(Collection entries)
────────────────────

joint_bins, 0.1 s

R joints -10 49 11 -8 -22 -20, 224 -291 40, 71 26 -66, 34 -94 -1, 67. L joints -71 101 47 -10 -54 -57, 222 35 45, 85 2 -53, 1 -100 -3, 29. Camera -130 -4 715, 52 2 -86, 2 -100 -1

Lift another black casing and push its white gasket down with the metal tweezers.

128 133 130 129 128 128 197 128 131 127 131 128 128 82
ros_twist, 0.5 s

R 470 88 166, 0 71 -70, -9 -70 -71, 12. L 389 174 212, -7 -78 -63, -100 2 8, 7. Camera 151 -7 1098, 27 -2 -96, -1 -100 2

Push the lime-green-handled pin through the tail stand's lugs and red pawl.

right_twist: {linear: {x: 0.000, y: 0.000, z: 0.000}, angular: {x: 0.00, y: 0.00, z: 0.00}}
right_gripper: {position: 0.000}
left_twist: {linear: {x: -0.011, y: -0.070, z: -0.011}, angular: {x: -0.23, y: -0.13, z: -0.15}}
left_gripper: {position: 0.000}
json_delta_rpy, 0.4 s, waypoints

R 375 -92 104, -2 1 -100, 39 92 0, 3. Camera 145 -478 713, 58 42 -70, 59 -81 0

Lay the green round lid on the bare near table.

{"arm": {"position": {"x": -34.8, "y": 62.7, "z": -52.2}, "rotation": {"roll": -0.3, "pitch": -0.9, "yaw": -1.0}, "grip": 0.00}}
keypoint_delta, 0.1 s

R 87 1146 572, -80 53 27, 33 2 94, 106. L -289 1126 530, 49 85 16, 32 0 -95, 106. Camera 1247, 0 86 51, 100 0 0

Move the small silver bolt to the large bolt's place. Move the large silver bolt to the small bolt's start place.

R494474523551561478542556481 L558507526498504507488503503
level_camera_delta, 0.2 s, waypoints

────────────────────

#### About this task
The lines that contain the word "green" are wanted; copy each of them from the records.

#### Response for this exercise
Push the lime-green-handled pin through the tail stand's lugs and red pawl.
Lay the green round lid on the bare near table.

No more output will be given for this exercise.